The Oostvaaredersplassen (OVP) reserve can be likened to the ‘punk rock’ of conservation – unsettling, inspiring, influential but ultimately too controversial to survive in its original form. But even as the OVP was getting off the ground, Dutch conservationists were developing a ‘second generation’ version of rewilding that blends ecology, pragmatism, entrepreneurship and compelling stories of future natural assets that could offer innovative solutions to climate change and enhance life-quality. For example, the rewilding of the River Waal reduced the risk of flooding to the city of Nijmegen, created a 20-year supply of clays and silts for the brick industry and lead to a remarkable and unexpected recovery of riverine ecosystems and species. Over a 20-year period the 3000 ha Gelderse Poort rewilding area has emerged and now supports a thriving recreational economy. This version of rewilding led to the formation of Rewilding Europe. It is the version that inspires and motivates me.
Wildlife Economy
European rewilding takes inspiration model of conservation that emerged in South Africa after the end of apartheid. President Mandela recognised that wildlife was part of the nation’s heritage but also that his administration had to attend to other pressing political priorities. He asked the private sector to help recover the country;s depleted wildlife and to enable this legis
lated that wildlife was the property of whoever’s land it was on. This led to the conversion of farms to game reserves with business models based on safari and game hunting tourism, wild meat and animal sales. Private game reserves now amount to 6-8% of South Africa and while most are fenced and the populations of large mammals managed to varying degrees, the ecosystems are functioning, full of life and have helped bring peace, jobs and prosperity to rural areas.
Experimental rewilding and natural climate solutions.
A forth version of rewilding is the large scale science experiment of which the Pleistocene Park in northeast Siberia is the most famous and audacious.

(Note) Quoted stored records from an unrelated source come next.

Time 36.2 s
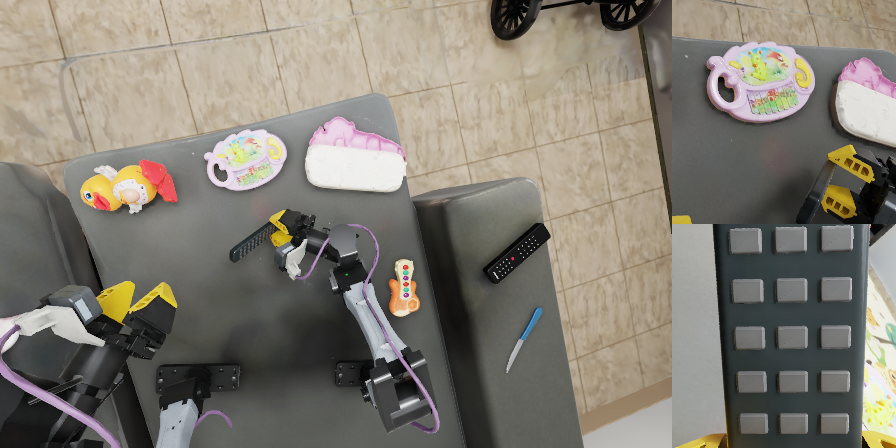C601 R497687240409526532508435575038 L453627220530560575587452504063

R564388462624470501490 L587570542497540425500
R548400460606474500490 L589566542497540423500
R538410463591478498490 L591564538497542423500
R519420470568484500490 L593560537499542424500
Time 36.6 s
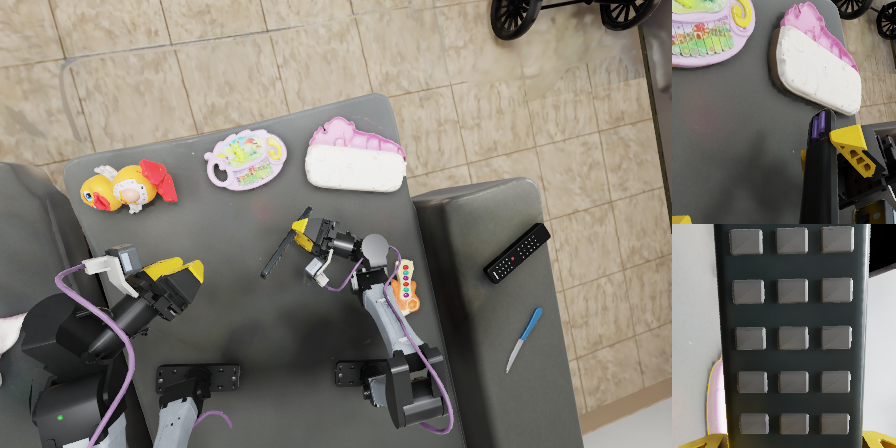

I was fortunate enough to be part of a scientific team that travelled to the park in September 2019 to meet with Nikita Zimov who now leads the project started by his father Sergey in the mid-1990s. Through his research on permafrost, he realised that the sudden demise of mammoths and other mega-fauna ~10,000 years ago initiated a ‘phase shift’ from a steP grassland ecosystem to a boggy tundra system. In the absence of grazing and trampling, annual vegetation growth rapidly accumulated as frozen, carbon rich, soils. The high arctic is warming faster than anywhere else on the planet causing the permafrost to thaw and release worrying amounts of greenhouse gases. The Pleistocene Park is testing the hypothesis that grasslands can be recreated through a mix of mechanical clearing and large herbivore introductions, and if successful whether these grasslands will create colder winter conditions that reduce thawing and the release of greenhouse gases.
As rewilding science experiments go the Pleistocene Park is without doubt the most ambitious, but experimental rewilding areas are beginning to emerge around the world is scientist seek to understand the ecological effects of restoring lost megafana and the potential of rewilding as a natural-climate solution.
Taxon substitution
This is perhaps more a rewilding technique than a rewilding model. It refers to the introduction of substitutes to fulfil the ecological role of extinct species. The approach was pioneered on the island of Ile aux Aigrettes in the Indian ocean where Aladabra giant tortoises – the world’s only surviving island megafauna – from the Seychelles were introduced to replicate the grazing of the extinct Mauritian giant tortoises. This act was controversial at the time because it represented a shift from a focus on reducing directs threats to endangered species (mostly controlling non-native species that had jumped ship) to restoring proxies of extinct ’ecosystem engineers’ that created the ‘ecospaces’ where endemic island species evolved and thrived. The notion of taxon substitution which is now widely discussed in rewilding circles captures the distinction between what is termed the ‘compositionalist’ approach to conservation (protecting and manging units of nature) with the ‘functionalist approach (restoring ecological interactions so nature can lead) that characterises rewilding.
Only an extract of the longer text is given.